Let's take a look at the first single-source shortest path algorithm we started with:
The property value of the source vertex is set to 0 by first setting all the attribute values of all other vertices except the source vertex to infinity.
Superstep 0: Then initialize all vertices with initialmsg, in fact this initialization doesn't change anything.
Superstep 1: For each triplet: calculates the Triplet.srcattr + triplet.attr and triplet.dstattr comparisons, taking the first example: Suppose that there is an edge from 0 to a, then it satisfies the triplet.srcattr + Triplet.attr < Triplet.dstattr, the value of this triplet.attr is actually 1 (not specified by itself, the default value is 1), and 0 of the attr value we have already initialized to 0,0+1< infinity, so the message is sent (a, 1) This is distributed from SRC to DST in each triplet.
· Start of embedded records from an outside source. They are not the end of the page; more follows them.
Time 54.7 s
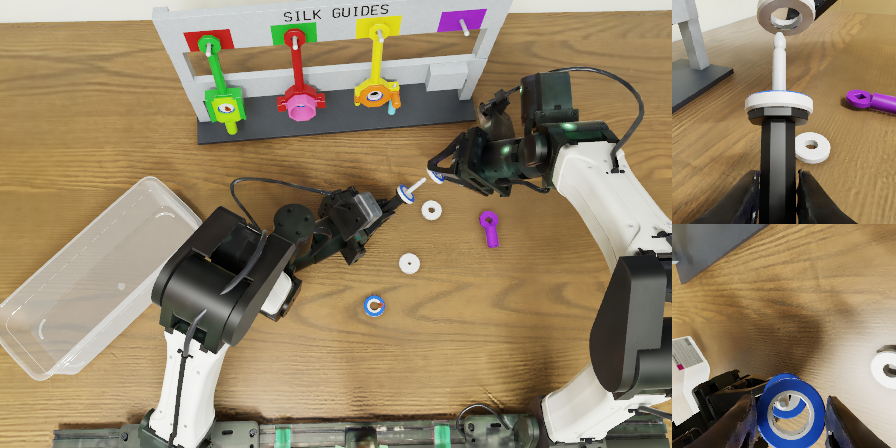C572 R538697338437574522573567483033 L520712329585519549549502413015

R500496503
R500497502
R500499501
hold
If an edge is from 3 to 5, then triplet.srcattr + triplet.attr < triplet.dstattr is not true, because infinity plus 1 equals infinity, and the message is empty. Superstep 1 That is, this step after the completion of all the 0 points directly connected to the attr are 1 and become the Jump node, the other points of the attr unchanged at the same time into inactive nodes. The Slipknot point continues to send messages based on Triplet.srcattr + Triplet.attr < triplet.dstattr, and the MERGEMSG function aggregates multiple messages sent to the same node, and the result of the aggregation is the smallest value.
Superstep 2: All the nodes that receive the message compare their own attr and the attr sent over, the smaller value as their attr. Then you become a live node and continue to send attr+1 this message to the surrounding nodes before aggregating.
Until the attr with no nodes is updated, activemessages > 0 && i < maxiterations are no longer satisfied (the number of active nodes is greater than 0 and the maximum number of allowed iterations is not reached). At this point, the shortest path of node 0 to other nodes is obtained. This path value is stored in the attr of the other nodes.

Contact Us

The content source of this page is from Internet, which doesn't represent Alibaba Cloud's opinion; products and services mentioned on that page don't have any relationship with Alibaba Cloud. If the content of the page makes you feel confusing, please write us an email, we will handle the problem within 5 days after receiving your email.

If you find any instances of plagiarism from the community, please send an email to: info-contact@alibabacloud.com and provide relevant evidence. A staff member will contact you within 5 working days.

A Free Trial That Lets You Build Big!

Start building with 50+ products and up to 12 months usage for Elastic Compute Service

  • Sales Support

    1 on 1 presale consultation

  • After-Sales Support

    24/7 Technical Support 6 Free Tickets per Quarter Faster Response

  • Alibaba Cloud offers highly flexible support services tailored to meet your exact needs.